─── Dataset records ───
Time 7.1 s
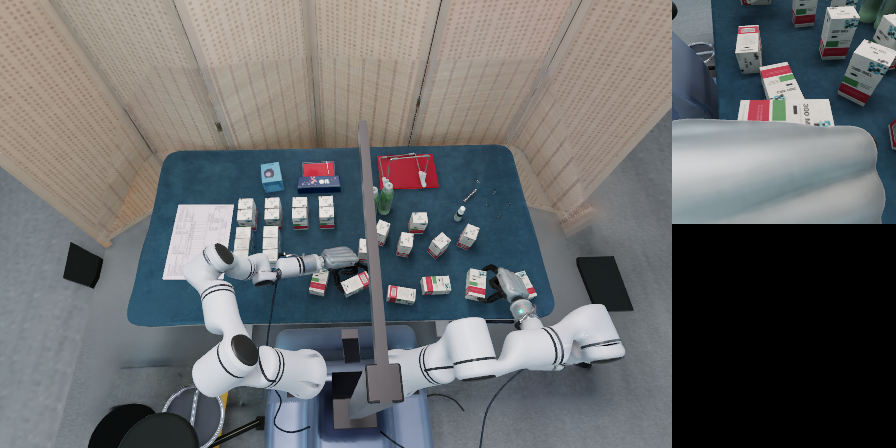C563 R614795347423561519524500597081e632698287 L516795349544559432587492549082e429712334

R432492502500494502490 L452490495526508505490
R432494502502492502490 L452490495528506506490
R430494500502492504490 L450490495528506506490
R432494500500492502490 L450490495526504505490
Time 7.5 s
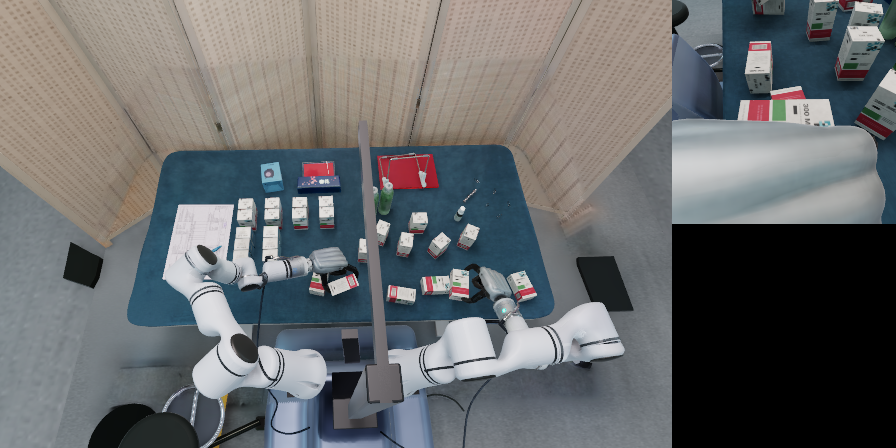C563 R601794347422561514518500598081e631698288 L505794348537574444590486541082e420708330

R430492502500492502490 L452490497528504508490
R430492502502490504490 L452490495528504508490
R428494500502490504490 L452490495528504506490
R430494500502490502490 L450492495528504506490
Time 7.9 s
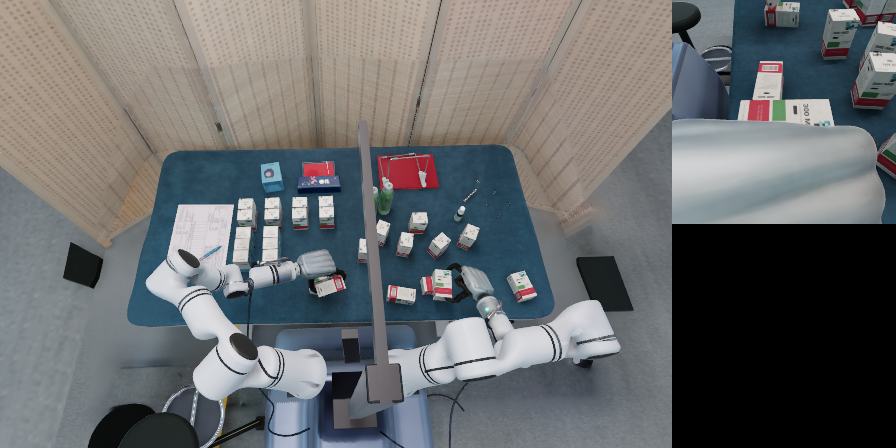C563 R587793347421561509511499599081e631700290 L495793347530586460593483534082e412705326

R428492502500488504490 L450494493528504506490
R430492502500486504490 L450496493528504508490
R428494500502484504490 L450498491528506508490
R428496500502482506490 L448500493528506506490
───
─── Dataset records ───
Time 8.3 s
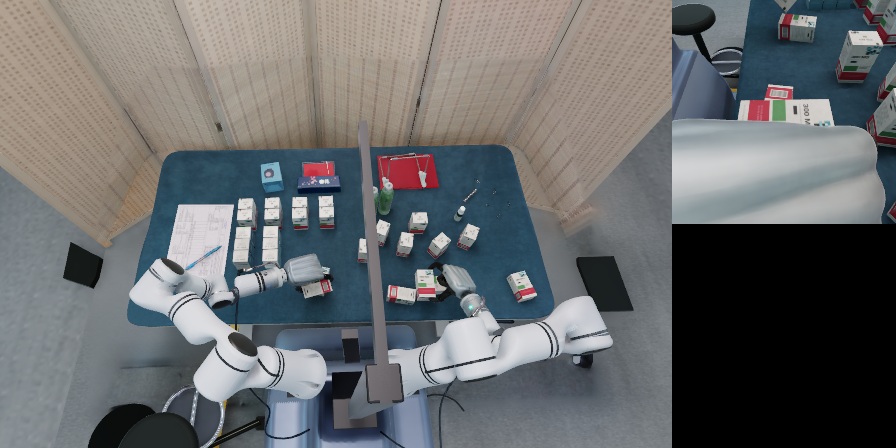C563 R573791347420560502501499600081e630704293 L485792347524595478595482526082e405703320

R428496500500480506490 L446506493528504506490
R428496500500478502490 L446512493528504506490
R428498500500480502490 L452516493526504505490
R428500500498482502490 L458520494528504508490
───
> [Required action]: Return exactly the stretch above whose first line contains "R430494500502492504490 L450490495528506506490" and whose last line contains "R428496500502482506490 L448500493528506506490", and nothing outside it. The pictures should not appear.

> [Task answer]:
R430494500502492504490 L450490495528506506490
R432494500500492502490 L450490495526504505490
Time 7.5 s
C563 R601794347422561514518500598081e631698288 L505794348537574444590486541082e420708330

R430492502500492502490 L452490497528504508490
R430492502502490504490 L452490495528504508490
R428494500502490504490 L452490495528504506490
R430494500502490502490 L450492495528504506490
Time 7.9 s
C563 R587793347421561509511499599081e631700290 L495793347530586460593483534082e412705326

R428492502500488504490 L450494493528504506490
R430492502500486504490 L450496493528504508490
R428494500502484504490 L450498491528506508490
R428496500502482506490 L448500493528506506490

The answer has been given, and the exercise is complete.